The first thing to do is install .NET Core on the machine. Download the ASP .NET Core Hosting Bundle as shown in the screenshot below. This includes the Runtime (which allows you to run an .exe built with .NET Core) and the ASP .NET Core Module v2 for IIS (which enables you to host ASP .NET Core web applications in IIS). However, it does not include the SDK, so you will not be able to use any of the command-line dotnet tools, and even dotnet --version will not let you know whether it is set up correctly.

Next, we can set up a couple of system environment variables:

The first is ASPNETCORE_ENVIRONMENT which has already been explained ad nauseam earlier in this article. The second is DOTNET_CLI_TELEMETRY_OPTOUT (see .NET Core Tools Telemetry), which can optionally be used to avoid sending usage data to Microsoft since this behaviour is turned on by default.

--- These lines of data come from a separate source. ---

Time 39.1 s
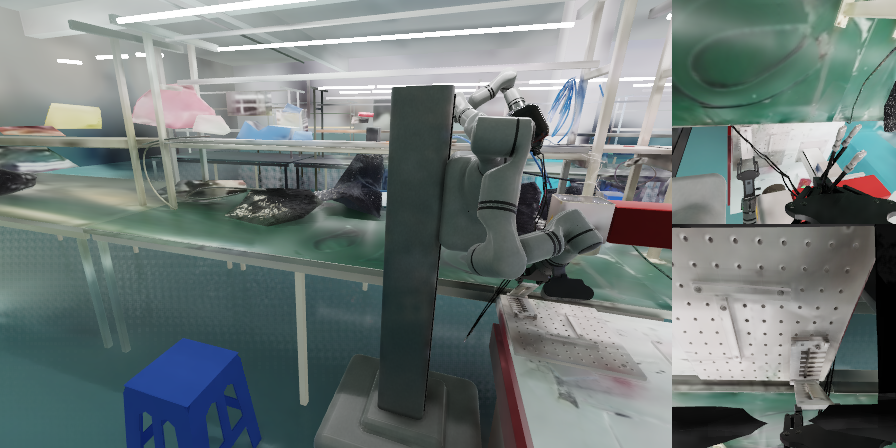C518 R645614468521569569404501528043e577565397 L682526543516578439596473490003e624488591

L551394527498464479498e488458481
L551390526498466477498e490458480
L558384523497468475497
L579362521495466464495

Another optional preparation step that applies to web applications is to add health checks. This simply means exposing an unprotected endpoint which returns something like “OK”. It is useful to check whether you can reach the web application at a basic level (while eliminating complexities such as authentication), and it can also be used by load balancers to monitor the health of applications. This can be implemented either directly in code, or using ASP .NET Core’s own health checks feature.

Finally, you really should set up logging to file, and log the environment as soon as the application starts. Since ASP .NET Core does not have a file logger out of the box, you can use third party libraries such as NLog or Serilog. Like this, if the application picks up the wrong environment, you can realise very quickly. The log files will also help you monitor the health of your application and troubleshoot issues. Use tools such as baretail to monitor logs locally on the server, or ship them to a central store where you can analyse them in more detail.

With everything prepared, we can publish our web application:

dotnet publish -c Release -r win10-x64

All that is left is to copy the files over to the server (compressing and decompressing them in the process) and run the application.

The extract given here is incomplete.